How old? Your warped run was renamed 4 years ago. You mean even older? Community decided that the older approach doesn't work. I was okay with the older one. But we had to invent something new, and it was invented. Note that these threads mostly talk about "glitched". But the problem is identical. What happens when "glitched" branch is shorter than "warps"? We change the warped branch from blank to "warps", and remove the branch from "glitched", since it's now faster? 40% of our members insisted on that. Other 40% insisted on keeping the warped branch labelless, and labeling the "glitched" one. Really, such problems can't be resolved in a way that's perfect to each contradicting camps. So yes, we invented a compromise.
But as was pointed out by Nach in this thread, even then we'd have to rename branches constantly, every time a new branch appears. So we decided to give branches names that'd stick for years.
HappyLee wrote:
Nach said "you know what each run is about by looking at it's title", but we also have tags which also contain information and are helpful to newcomers.
I think branch should reflect goals in the simplest form, and we don't need an artificial branch for a simple "any%" goal.
It's impossible to reflect them in the simplest form when you have 2 camps with contradicting labeling preferences, tons of variations of branches, up to 5 branches per game, new branches appearing every year, and if the site grows, even more branches per game potentially.
HappyLee wrote:
For example:
NES Super Mario Bros. (JPN/USA PRG0) "warps" in 04:57.31 by HappyLee
I don't think this "warps" branch is necessary, because the goal is equivalent to "any%", and "warps" is just one of the basic things Mario can do, not a limitation or special goal choice. We don't used to have it and it worked just fine.

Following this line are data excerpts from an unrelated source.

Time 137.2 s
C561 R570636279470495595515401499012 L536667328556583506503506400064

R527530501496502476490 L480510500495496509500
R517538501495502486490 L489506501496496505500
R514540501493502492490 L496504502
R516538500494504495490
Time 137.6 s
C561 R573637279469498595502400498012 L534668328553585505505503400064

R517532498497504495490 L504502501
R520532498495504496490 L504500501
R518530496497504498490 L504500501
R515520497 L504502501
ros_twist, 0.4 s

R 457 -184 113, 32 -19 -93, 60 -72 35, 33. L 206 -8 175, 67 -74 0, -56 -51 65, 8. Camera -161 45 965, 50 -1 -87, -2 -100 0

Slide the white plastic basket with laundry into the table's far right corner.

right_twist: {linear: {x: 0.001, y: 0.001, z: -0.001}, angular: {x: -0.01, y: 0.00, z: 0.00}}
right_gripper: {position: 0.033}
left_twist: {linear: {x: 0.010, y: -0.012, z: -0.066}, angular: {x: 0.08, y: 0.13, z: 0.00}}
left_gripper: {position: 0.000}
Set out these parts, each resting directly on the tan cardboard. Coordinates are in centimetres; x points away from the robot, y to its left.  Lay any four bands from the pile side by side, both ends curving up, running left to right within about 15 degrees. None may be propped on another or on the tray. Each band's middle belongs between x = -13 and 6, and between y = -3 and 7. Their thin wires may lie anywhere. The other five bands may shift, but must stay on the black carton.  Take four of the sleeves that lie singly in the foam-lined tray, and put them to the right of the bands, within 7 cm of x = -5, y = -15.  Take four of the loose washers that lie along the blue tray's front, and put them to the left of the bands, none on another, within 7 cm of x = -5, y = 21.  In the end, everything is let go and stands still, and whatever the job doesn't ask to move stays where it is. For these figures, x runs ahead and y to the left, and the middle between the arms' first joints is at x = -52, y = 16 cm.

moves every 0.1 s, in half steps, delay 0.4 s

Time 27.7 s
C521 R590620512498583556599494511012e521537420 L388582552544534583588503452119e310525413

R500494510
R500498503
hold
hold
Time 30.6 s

It's only equivalent to any% until a major skip glitch is found. And only for this game. For other games, any% is equivalent to other goals. As mentioned in the first post of this thread, if we always drop the label of any%, and label all other branches, it ends up in unmanageable nightmare.
HappyLee wrote:
For example, we have:
NES Contra (JPN) "pacifist" by Soig & zyr2288 in 09:29.08
and
NES Contra (JPN) by zyr2288 in 08:51.73
These two branch names are simple and elegant. We don't have to call the latter:
NES Contra (JPN) "kills" by zyr2288 in 08:51.73
Just as it would be a disaster to call the current SMB run:
NES Super Mario Bros. (JPN/USA PRG0) "warps, jumps, runs, kills, no-powerup, not maximum coins" in 04:57.31 by HappyLee
But why "kills" is not a branch? Because it uses a mechanic that's so common that we consider it default. Similarly, "jumps, runs" are standard mechanics in speedruns. We already imply them. But for any mechanic that can become a new branch, we add a label.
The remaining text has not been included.